Where do you see the biggest differences between purely clinical work and free research?

One big difference that I perceive between clinical and scientific work lies in the error cultures. On a day at the clinic, you want and ought to get everything right. The important thing is to stick to certain guidelines and do your best to avoid mistakes. A failure at the clinic is always a personal failure too. In the evening, you brood on what went wrong and on the fact that something like that is not supposed to happen. In research, it’s different. There, failing means making progress. You can learn, gain new insights and draw new energy from every failed experiment. If something doesn’t work in the lab, you try to gain something positive from it. At the clinic, that happens more rarely.

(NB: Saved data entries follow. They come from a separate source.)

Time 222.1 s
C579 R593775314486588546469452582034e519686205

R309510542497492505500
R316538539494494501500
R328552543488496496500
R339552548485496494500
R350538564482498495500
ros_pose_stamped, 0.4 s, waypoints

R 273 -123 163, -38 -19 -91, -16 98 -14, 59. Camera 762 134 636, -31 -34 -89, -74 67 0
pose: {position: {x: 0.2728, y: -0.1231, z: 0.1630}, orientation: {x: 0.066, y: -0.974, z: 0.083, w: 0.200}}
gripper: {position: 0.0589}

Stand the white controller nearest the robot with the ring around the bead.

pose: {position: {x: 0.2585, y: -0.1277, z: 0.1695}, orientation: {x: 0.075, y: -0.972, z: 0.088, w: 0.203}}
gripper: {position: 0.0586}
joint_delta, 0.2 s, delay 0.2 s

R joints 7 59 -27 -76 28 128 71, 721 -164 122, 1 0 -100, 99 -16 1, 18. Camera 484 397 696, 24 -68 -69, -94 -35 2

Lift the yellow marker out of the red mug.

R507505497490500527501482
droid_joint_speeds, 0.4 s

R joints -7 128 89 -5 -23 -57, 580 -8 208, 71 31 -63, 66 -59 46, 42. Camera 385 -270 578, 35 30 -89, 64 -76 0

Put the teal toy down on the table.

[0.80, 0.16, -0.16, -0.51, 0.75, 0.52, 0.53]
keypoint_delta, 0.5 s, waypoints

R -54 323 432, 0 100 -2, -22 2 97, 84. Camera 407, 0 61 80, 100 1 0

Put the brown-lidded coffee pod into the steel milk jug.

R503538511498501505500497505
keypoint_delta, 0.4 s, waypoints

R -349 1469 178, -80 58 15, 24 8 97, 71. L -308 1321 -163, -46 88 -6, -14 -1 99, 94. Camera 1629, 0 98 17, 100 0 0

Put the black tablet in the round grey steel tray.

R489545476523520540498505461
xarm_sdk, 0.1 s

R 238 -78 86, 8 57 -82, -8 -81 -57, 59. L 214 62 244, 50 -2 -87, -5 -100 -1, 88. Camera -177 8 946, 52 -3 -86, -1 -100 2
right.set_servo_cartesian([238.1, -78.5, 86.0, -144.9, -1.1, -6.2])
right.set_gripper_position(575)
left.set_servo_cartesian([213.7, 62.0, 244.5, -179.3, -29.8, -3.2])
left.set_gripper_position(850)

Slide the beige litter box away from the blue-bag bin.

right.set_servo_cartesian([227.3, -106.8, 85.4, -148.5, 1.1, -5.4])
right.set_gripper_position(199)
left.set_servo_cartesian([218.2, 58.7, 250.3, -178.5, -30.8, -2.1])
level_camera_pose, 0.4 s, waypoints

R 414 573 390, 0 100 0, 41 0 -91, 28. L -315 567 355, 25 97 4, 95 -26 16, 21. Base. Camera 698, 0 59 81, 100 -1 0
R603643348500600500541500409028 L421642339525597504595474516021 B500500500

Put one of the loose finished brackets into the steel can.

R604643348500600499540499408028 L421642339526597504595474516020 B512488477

How do you relax from your demanding job?

Gräber: When I’m not at the clinic or the lab, you’ll find me on the playgrounds of Berlin or cycling out to the countryside.

A playful question in conclusion: Which three people, living or dead, would you like to have an imaginary dinner with?

Gräber:

- Colin Kaepernick. He’s an American quarterback who spoke out against racism and police violence, invented “taking the knee” and has been unable to find a job in the NFL since then.

- Dr. Stephan Illing. He’s a pediatric pulmonologist in Stuttgart who has a lot of enthusiasm for the field and for the patients and is a very motivating person. I haven’t worked directly with him very much, but when you meet him at congresses, it’s very inspiring.

- Professor Richard Boucher. He’s an acknowledged expert and the head of cystic fibrosis research at the University of North Carolina in Chapel Hill. I’ve already met him once, but I’d love to have an in-depth discussion with him some day.